Mi hijo Nachi participó el año pasado en un torneo. Categ 9 años. 100 mesitas con relojes en un gimnasio. Un funerario da reglas: el turno finaliza al soltar deliberadamente una pieza sobre una casilla... blabla
En la 3era ronda nos toca contra Luc Derçí, hincha de Paris St Germain con el que Nachi había hablado en el recreo. En la 2da jugada Luc mueve su reina. Cae gota de frente de Mssr Derçí padre, parado al lado mio. Nachi mira para los dos lados y disimuladamente susurra, "si la dejás ahi, la vas a perder." Luc, agradecido, re-coloca la reina en otra casilla. Pasan dos jugadas más,Luc mueve su resucitada reina y grita eufórico "Jaqué maté". Mssr Derçí enchantado, aplaude en francés. Nachi baja su rey y le da la mano. Los ajedrecistas son una mierda. (parece mentira que la primera palabrota de tu blog, iba a venir de mi, madre de familia ...)

gardener dijo...

Tengo un problema, adicción, no se, la ansiedad por hacer un comment en el blog del mellizo, ¡¡¡impide que lea con detenimiento su post!!!

El Mellizo dijo...

Podríamos convenir que el ajedrez es bello pero los ajedrecistas son una mierda (segunda puteada)

Anahí Lazzaroni dijo...

Hola Mellizo: Me gustó mucho este post.
Pasaré seguido de visita.

Luba dijo...

A mí también me encantó y me gustó mucho como lo ilustraste.
Elastichica, sufrí mucho con el relato de Nachi ajedrecista, pero qué competidor maravilloso el niño!
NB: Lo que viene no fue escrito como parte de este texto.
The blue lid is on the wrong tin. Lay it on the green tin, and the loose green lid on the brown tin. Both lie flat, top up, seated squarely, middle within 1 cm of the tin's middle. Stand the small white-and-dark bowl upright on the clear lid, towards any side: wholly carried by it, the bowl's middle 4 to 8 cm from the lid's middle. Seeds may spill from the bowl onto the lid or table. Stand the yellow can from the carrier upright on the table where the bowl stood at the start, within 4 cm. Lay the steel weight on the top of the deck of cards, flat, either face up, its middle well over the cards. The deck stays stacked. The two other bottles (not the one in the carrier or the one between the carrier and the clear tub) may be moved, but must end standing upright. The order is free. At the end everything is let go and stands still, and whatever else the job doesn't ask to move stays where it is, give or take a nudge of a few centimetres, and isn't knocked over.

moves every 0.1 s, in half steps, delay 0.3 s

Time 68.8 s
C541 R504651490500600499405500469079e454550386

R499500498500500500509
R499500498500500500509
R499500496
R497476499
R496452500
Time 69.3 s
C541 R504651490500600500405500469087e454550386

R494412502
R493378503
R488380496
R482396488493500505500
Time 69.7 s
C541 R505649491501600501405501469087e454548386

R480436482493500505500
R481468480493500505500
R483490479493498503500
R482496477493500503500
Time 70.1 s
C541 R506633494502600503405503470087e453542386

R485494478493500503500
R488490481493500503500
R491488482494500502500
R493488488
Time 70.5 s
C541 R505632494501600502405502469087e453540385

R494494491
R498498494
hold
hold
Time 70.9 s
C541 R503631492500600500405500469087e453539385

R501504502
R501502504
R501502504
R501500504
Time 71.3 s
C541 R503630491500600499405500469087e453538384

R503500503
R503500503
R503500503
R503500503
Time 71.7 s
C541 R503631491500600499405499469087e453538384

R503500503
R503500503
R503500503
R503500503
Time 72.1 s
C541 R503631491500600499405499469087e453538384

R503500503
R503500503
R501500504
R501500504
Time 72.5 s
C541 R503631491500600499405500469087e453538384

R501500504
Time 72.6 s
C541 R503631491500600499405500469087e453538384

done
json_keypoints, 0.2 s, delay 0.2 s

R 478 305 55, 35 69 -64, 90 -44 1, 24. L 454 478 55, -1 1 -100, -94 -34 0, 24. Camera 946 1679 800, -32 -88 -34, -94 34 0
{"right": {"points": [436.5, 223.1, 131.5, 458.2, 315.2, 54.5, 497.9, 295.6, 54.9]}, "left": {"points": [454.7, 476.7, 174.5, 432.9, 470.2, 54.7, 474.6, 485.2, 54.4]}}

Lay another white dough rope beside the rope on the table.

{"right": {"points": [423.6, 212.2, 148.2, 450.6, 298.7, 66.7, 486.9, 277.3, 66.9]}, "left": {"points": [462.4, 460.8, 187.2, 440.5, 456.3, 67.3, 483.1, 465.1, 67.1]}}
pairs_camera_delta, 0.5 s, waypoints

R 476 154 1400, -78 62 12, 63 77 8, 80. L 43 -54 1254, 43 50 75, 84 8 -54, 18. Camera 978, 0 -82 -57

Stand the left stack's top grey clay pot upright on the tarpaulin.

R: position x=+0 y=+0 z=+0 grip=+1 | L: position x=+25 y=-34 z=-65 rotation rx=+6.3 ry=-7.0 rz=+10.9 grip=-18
Yo (rodrigo illarraga) dijo...
Este comentario ha sido eliminado por el autor.
Yo (rodrigo illarraga) dijo...
Este comentario ha sido eliminado por el autor.
Luba dijo...

eso. y dora?

El Mellizo dijo...

Disculpen... soy nuevo.

Néstor Pedro dijo...

Hola Mellizo
Es imposible abandonar el ajedrez aunque te lo propongas muchacho. Porque el ajedrez es como la vida: es un juego de goce y sufrimiento. Pero como también es arte, el placer estético de haber realizado una partida brillante te inunda el alma.
No dejes esas inquitudes y jugá tranquilo y sin apuro,acá en Buenos Aires, online a 3 o 7 días por jugada en la dirección http://www.opengames.com.ar/es/room/Chess-Masters
También se puede jugar allí al "Ajedrez jubilado" que consiste en finales de peones con promoción de torre, que son las que juego yo que tengo algunas inquitudes literaris como vos, pero que no dispongo de tiempo para nada y quiero invitarte a jugar conmigo,porque estoy seguro que con seguridad te decidirás a volver a disfutar del placer de este juego de los dioses.
Te mando un gran abrazo.
Néstor

Natalia dijo...

Hola, mi abuelo fue super campeón. Pero no se dió a conocer. Por lo menos eso es la hisoria que se contaba, y tenía infinidad de libros y un cuento de un tipo que toda su vida era el ajedrez.
Lo que yo puedo decirte es que es que aparentemente todo era ajedrez ya que se bañaba poco, y nunca arreglaba una canilla. Era pobre también.

Me dejó un consejo que fue "nunca juegues al ajedrez".
Más allá de eso intenté jugar y estudiar jugadas. Pero llegué prematuramente a la misma conclusión. El ajedrez medio que te arruina la vida y quedas medio loco, si te lo tomas realmente en serio. Y como no me gusta ser un perdedor, sabía que el ajedrez me iba a volver loco, aunque sea en el buen sentido, dejaría de hacer otras cosas para brindarle tiempo.

Di con tu blog por casualidad. Un abrazo.